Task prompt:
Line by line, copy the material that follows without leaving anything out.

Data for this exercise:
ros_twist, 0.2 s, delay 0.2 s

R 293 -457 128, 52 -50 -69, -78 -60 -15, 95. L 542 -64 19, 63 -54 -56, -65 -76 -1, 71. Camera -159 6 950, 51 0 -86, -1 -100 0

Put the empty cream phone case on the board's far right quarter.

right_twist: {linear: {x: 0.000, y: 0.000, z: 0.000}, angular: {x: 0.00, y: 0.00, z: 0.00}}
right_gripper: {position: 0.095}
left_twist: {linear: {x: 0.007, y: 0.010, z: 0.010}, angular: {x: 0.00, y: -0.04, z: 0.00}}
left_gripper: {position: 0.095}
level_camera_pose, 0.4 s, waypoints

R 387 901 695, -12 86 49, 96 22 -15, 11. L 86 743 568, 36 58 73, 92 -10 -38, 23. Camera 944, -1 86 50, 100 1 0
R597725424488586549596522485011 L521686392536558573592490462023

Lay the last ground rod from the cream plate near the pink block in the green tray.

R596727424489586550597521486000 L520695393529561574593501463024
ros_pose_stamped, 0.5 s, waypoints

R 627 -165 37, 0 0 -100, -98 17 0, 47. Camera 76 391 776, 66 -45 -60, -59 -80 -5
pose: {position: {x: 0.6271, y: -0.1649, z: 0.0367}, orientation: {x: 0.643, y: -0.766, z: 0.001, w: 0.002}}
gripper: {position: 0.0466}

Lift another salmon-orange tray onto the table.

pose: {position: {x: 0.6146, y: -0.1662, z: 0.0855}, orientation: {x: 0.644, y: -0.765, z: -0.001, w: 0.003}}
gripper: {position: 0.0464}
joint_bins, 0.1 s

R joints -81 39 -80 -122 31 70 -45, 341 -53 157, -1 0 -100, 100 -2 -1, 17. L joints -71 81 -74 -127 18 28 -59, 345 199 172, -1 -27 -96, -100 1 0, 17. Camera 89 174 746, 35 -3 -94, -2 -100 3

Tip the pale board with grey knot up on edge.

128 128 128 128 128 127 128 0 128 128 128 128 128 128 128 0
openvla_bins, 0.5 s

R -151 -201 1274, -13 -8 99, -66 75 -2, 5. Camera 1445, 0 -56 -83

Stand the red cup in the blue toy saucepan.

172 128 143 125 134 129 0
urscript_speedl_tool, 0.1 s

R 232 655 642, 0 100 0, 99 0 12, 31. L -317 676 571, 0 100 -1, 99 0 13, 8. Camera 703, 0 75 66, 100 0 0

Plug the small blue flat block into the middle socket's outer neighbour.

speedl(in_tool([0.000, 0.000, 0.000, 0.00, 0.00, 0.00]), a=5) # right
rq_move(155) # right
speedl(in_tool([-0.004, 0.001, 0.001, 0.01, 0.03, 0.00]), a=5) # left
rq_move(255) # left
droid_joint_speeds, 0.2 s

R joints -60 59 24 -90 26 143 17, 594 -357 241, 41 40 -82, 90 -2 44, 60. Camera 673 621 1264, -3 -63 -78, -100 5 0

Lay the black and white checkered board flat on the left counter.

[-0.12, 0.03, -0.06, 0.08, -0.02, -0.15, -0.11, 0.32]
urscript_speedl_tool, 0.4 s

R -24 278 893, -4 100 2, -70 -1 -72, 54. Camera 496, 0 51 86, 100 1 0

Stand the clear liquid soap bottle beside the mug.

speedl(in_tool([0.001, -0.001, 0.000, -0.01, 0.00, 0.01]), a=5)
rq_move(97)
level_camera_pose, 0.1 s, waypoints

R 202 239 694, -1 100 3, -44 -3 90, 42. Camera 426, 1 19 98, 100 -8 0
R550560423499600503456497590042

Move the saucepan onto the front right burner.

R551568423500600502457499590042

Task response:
ros_twist, 0.2 s, delay 0.2 s

R 293 -457 128, 52 -50 -69, -78 -60 -15, 95. L 542 -64 19, 63 -54 -56, -65 -76 -1, 71. Camera -159 6 950, 51 0 -86, -1 -100 0

Put the empty cream phone case on the board's far right quarter.

right_twist: {linear: {x: 0.000, y: 0.000, z: 0.000}, angular: {x: 0.00, y: 0.00, z: 0.00}}
right_gripper: {position: 0.095}
left_twist: {linear: {x: 0.007, y: 0.010, z: 0.010}, angular: {x: 0.00, y: -0.04, z: 0.00}}
left_gripper: {position: 0.095}
level_camera_pose, 0.4 s, waypoints

R 387 901 695, -12 86 49, 96 22 -15, 11. L 86 743 568, 36 58 73, 92 -10 -38, 23. Camera 944, -1 86 50, 100 1 0
R597725424488586549596522485011 L521686392536558573592490462023

Lay the last ground rod from the cream plate near the pink block in the green tray.

R596727424489586550597521486000 L520695393529561574593501463024
ros_pose_stamped, 0.5 s, waypoints

R 627 -165 37, 0 0 -100, -98 17 0, 47. Camera 76 391 776, 66 -45 -60, -59 -80 -5
pose: {position: {x: 0.6271, y: -0.1649, z: 0.0367}, orientation: {x: 0.643, y: -0.766, z: 0.001, w: 0.002}}
gripper: {position: 0.0466}

Lift another salmon-orange tray onto the table.

pose: {position: {x: 0.6146, y: -0.1662, z: 0.0855}, orientation: {x: 0.644, y: -0.765, z: -0.001, w: 0.003}}
gripper: {position: 0.0464}
joint_bins, 0.1 s

R joints -81 39 -80 -122 31 70 -45, 341 -53 157, -1 0 -100, 100 -2 -1, 17. L joints -71 81 -74 -127 18 28 -59, 345 199 172, -1 -27 -96, -100 1 0, 17. Camera 89 174 746, 35 -3 -94, -2 -100 3

Tip the pale board with grey knot up on edge.

128 128 128 128 128 127 128 0 128 128 128 128 128 128 128 0
openvla_bins, 0.5 s

R -151 -201 1274, -13 -8 99, -66 75 -2, 5. Camera 1445, 0 -56 -83

Stand the red cup in the blue toy saucepan.

172 128 143 125 134 129 0
urscript_speedl_tool, 0.1 s

R 232 655 642, 0 100 0, 99 0 12, 31. L -317 676 571, 0 100 -1, 99 0 13, 8. Camera 703, 0 75 66, 100 0 0

Plug the small blue flat block into the middle socket's outer neighbour.

speedl(in_tool([0.000, 0.000, 0.000, 0.00, 0.00, 0.00]), a=5) # right
rq_move(155) # right
speedl(in_tool([-0.004, 0.001, 0.001, 0.01, 0.03, 0.00]), a=5) # left
rq_move(255) # left
droid_joint_speeds, 0.2 s

R joints -60 59 24 -90 26 143 17, 594 -357 241, 41 40 -82, 90 -2 44, 60. Camera 673 621 1264, -3 -63 -78, -100 5 0

Lay the black and white checkered board flat on the left counter.

[-0.12, 0.03, -0.06, 0.08, -0.02, -0.15, -0.11, 0.32]
urscript_speedl_tool, 0.4 s

R -24 278 893, -4 100 2, -70 -1 -72, 54. Camera 496, 0 51 86, 100 1 0

Stand the clear liquid soap bottle beside the mug.

speedl(in_tool([0.001, -0.001, 0.000, -0.01, 0.00, 0.01]), a=5)
rq_move(97)
level_camera_pose, 0.1 s, waypoints

R 202 239 694, -1 100 3, -44 -3 90, 42. Camera 426, 1 19 98, 100 -8 0
R550560423499600503456497590042

Move the saucepan onto the front right burner.

R551568423500600502457499590042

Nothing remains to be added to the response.